Надежда Васильевна нервничала и волновалась, потому что Хлудов был печален и уклонялся от ее ласк. А она робела перед ним, как девочка.
И, к довершению всего, она была недовольна собой. Все это необычное смятение ее души отражалось невыгодно на ее игре, и это даже Микульский заметил.
— Сам виноват, старый дурак, — с горечью сказала она ему. — Кто тебя просил сплетни разводить?
Микульский извинялся, чуть не плакал, целуя ее руки.
— Ну, вот, бей!.. Бей меня, старого черта, — говорил он, подставляя спину.
— Эх! Полно юродствовать!
— Запамятовал, подлец… Пьян был… Хоть разрази меня на месте, ничего не помню, что молол.

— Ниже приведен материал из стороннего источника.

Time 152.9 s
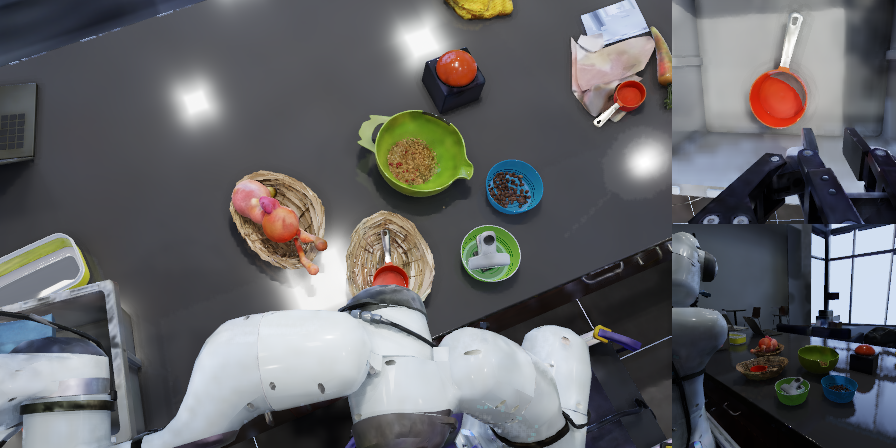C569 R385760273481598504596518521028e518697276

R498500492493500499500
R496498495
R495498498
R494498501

Потом и сам рассердился. Что за ерунда, в самом деле? Ревновать к прошлому? Да еще кого? Актрису?.. Да еще какую? Которая всю жизнь возбуждала такие страсти…

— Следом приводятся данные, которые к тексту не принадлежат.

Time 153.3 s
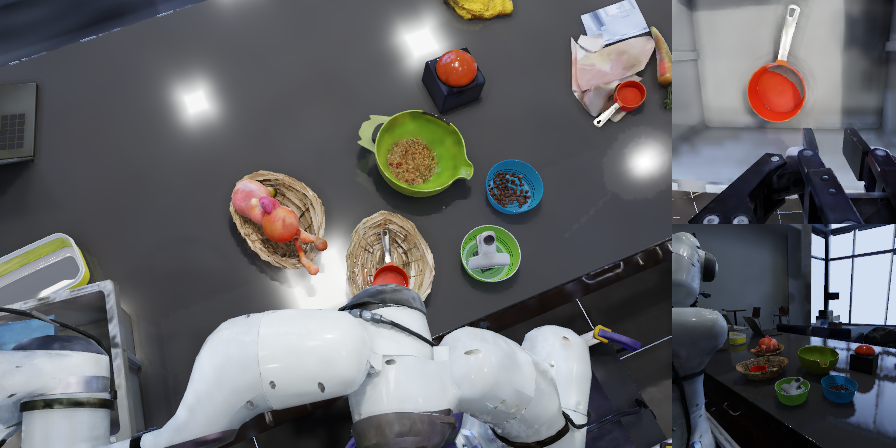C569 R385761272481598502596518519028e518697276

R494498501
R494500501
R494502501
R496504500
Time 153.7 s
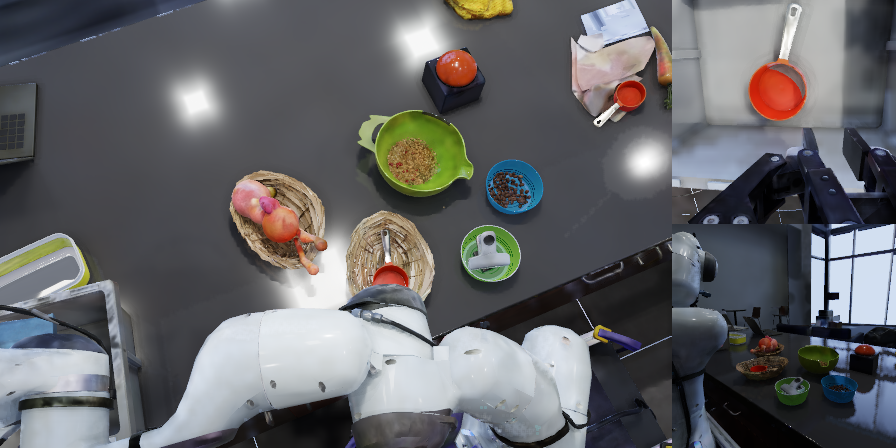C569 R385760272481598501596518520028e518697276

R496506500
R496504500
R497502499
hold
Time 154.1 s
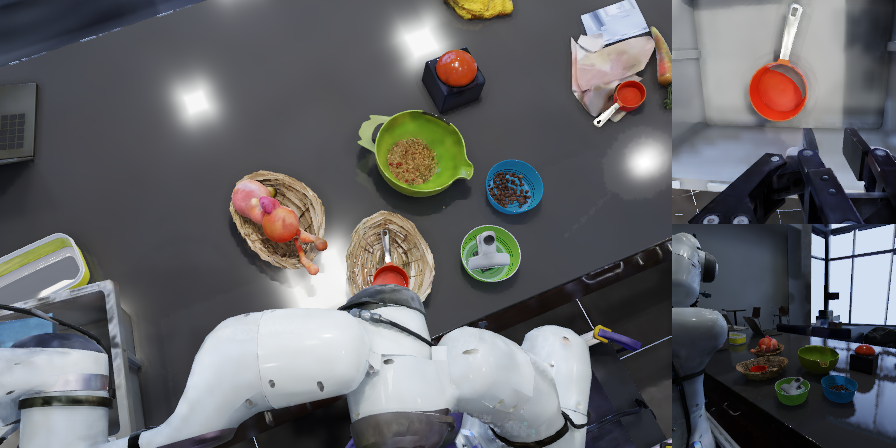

— Нужно дураком быть… Я не знал, красавица, что он у тебя такой дурак. Пришел покушать к шапочному разбору, а спрашивает, где пирог?.. Где он раньше-то был?
Надежда Васильевна даже рассердиться не могла, только побледнела, и угол ее рта нервически дернулся. Да… конечно… Зацелована, захватана чужими руками… Такую ли ему — чистому — надо было любить?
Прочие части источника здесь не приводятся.